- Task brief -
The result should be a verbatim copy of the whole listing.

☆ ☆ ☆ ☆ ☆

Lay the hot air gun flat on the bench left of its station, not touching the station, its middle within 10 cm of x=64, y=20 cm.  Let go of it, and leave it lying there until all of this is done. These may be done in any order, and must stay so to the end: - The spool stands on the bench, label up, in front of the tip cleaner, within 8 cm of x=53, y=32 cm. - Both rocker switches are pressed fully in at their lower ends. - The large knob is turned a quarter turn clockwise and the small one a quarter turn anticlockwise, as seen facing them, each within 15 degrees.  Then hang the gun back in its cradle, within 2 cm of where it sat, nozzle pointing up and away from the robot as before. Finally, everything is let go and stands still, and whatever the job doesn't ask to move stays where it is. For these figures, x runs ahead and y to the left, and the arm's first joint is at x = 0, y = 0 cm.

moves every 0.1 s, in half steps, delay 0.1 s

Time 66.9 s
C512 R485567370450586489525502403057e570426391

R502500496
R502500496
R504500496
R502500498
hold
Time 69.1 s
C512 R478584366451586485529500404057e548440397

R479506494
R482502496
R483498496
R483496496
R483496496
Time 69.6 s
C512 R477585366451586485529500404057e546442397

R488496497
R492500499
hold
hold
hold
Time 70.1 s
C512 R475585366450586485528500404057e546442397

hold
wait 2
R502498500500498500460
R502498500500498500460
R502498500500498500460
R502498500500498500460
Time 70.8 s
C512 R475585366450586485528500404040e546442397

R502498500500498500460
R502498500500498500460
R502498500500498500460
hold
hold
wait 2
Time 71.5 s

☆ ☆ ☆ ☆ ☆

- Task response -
Lay the hot air gun flat on the bench left of its station, not touching the station, its middle within 10 cm of x=64, y=20 cm.  Let go of it, and leave it lying there until all of this is done. These may be done in any order, and must stay so to the end: - The spool stands on the bench, label up, in front of the tip cleaner, within 8 cm of x=53, y=32 cm. - Both rocker switches are pressed fully in at their lower ends. - The large knob is turned a quarter turn clockwise and the small one a quarter turn anticlockwise, as seen facing them, each within 15 degrees.  Then hang the gun back in its cradle, within 2 cm of where it sat, nozzle pointing up and away from the robot as before. Finally, everything is let go and stands still, and whatever the job doesn't ask to move stays where it is. For these figures, x runs ahead and y to the left, and the arm's first joint is at x = 0, y = 0 cm.

moves every 0.1 s, in half steps, delay 0.1 s

Time 66.9 s
C512 R485567370450586489525502403057e570426391

R502500496
R502500496
R504500496
R502500498
hold
Time 69.1 s
C512 R478584366451586485529500404057e548440397

R479506494
R482502496
R483498496
R483496496
R483496496
Time 69.6 s
C512 R477585366451586485529500404057e546442397

R488496497
R492500499
hold
hold
hold
Time 70.1 s
C512 R475585366450586485528500404057e546442397

hold
wait 2
R502498500500498500460
R502498500500498500460
R502498500500498500460
R502498500500498500460
Time 70.8 s
C512 R475585366450586485528500404040e546442397

R502498500500498500460
R502498500500498500460
R502498500500498500460
hold
hold
wait 2
Time 71.5 s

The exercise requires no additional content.